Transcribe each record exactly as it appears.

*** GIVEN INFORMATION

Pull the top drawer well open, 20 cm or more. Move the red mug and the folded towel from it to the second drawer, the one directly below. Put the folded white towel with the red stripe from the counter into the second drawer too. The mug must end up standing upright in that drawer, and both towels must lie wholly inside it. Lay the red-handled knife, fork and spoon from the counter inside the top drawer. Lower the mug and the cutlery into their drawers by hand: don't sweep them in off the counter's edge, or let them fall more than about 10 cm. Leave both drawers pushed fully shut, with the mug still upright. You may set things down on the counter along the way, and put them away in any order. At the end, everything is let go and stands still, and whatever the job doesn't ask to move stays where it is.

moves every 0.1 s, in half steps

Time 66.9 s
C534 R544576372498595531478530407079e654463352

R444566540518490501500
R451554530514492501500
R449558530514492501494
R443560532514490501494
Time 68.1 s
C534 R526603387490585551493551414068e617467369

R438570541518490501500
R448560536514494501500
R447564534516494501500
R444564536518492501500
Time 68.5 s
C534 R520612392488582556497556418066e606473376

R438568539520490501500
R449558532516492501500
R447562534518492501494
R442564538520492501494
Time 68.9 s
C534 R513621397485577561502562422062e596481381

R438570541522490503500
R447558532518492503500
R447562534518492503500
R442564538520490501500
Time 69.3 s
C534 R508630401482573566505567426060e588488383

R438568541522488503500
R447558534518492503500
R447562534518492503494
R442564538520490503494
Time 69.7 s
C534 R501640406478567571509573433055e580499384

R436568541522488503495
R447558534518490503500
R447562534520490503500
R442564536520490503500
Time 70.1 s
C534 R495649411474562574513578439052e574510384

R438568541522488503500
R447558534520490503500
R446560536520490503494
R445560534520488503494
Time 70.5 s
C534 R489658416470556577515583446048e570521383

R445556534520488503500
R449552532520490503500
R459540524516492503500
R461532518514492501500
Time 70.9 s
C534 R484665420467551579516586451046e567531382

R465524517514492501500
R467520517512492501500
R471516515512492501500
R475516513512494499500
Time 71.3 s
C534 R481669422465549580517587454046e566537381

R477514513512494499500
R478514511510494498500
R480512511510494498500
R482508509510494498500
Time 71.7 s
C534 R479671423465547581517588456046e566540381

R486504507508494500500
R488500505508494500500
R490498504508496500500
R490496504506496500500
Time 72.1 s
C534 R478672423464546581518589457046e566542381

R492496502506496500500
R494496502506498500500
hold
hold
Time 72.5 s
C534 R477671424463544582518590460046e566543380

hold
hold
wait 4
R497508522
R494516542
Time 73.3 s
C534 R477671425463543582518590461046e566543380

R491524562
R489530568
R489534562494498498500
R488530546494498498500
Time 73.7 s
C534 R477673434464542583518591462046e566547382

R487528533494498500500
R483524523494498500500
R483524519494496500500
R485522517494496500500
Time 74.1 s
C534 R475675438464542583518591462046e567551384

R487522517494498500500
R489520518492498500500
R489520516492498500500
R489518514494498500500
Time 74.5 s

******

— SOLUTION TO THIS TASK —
Pull the top drawer well open, 20 cm or more. Move the red mug and the folded towel from it to the second drawer, the one directly below. Put the folded white towel with the red stripe from the counter into the second drawer too. The mug must end up standing upright in that drawer, and both towels must lie wholly inside it. Lay the red-handled knife, fork and spoon from the counter inside the top drawer. Lower the mug and the cutlery into their drawers by hand: don't sweep them in off the counter's edge, or let them fall more than about 10 cm. Leave both drawers pushed fully shut, with the mug still upright. You may set things down on the counter along the way, and put them away in any order. At the end, everything is let go and stands still, and whatever the job doesn't ask to move stays where it is.

moves every 0.1 s, in half steps

Time 66.9 s
C534 R544576372498595531478530407079e654463352

R444566540518490501500
R451554530514492501500
R449558530514492501494
R443560532514490501494
Time 68.1 s
C534 R526603387490585551493551414068e617467369

R438570541518490501500
R448560536514494501500
R447564534516494501500
R444564536518492501500
Time 68.5 s
C534 R520612392488582556497556418066e606473376

R438568539520490501500
R449558532516492501500
R447562534518492501494
R442564538520492501494
Time 68.9 s
C534 R513621397485577561502562422062e596481381

R438570541522490503500
R447558532518492503500
R447562534518492503500
R442564538520490501500
Time 69.3 s
C534 R508630401482573566505567426060e588488383

R438568541522488503500
R447558534518492503500
R447562534518492503494
R442564538520490503494
Time 69.7 s
C534 R501640406478567571509573433055e580499384

R436568541522488503495
R447558534518490503500
R447562534520490503500
R442564536520490503500
Time 70.1 s
C534 R495649411474562574513578439052e574510384

R438568541522488503500
R447558534520490503500
R446560536520490503494
R445560534520488503494
Time 70.5 s
C534 R489658416470556577515583446048e570521383

R445556534520488503500
R449552532520490503500
R459540524516492503500
R461532518514492501500
Time 70.9 s
C534 R484665420467551579516586451046e567531382

R465524517514492501500
R467520517512492501500
R471516515512492501500
R475516513512494499500
Time 71.3 s
C534 R481669422465549580517587454046e566537381

R477514513512494499500
R478514511510494498500
R480512511510494498500
R482508509510494498500
Time 71.7 s
C534 R479671423465547581517588456046e566540381

R486504507508494500500
R488500505508494500500
R490498504508496500500
R490496504506496500500
Time 72.1 s
C534 R478672423464546581518589457046e566542381

R492496502506496500500
R494496502506498500500
hold
hold
Time 72.5 s
C534 R477671424463544582518590460046e566543380

hold
hold
wait 4
R497508522
R494516542
Time 73.3 s
C534 R477671425463543582518590461046e566543380

R491524562
R489530568
R489534562494498498500
R488530546494498498500
Time 73.7 s
C534 R477673434464542583518591462046e566547382

R487528533494498500500
R483524523494498500500
R483524519494496500500
R485522517494496500500
Time 74.1 s
C534 R475675438464542583518591462046e567551384

R487522517494498500500
R489520518492498500500
R489520516492498500500
R489518514494498500500
Time 74.5 s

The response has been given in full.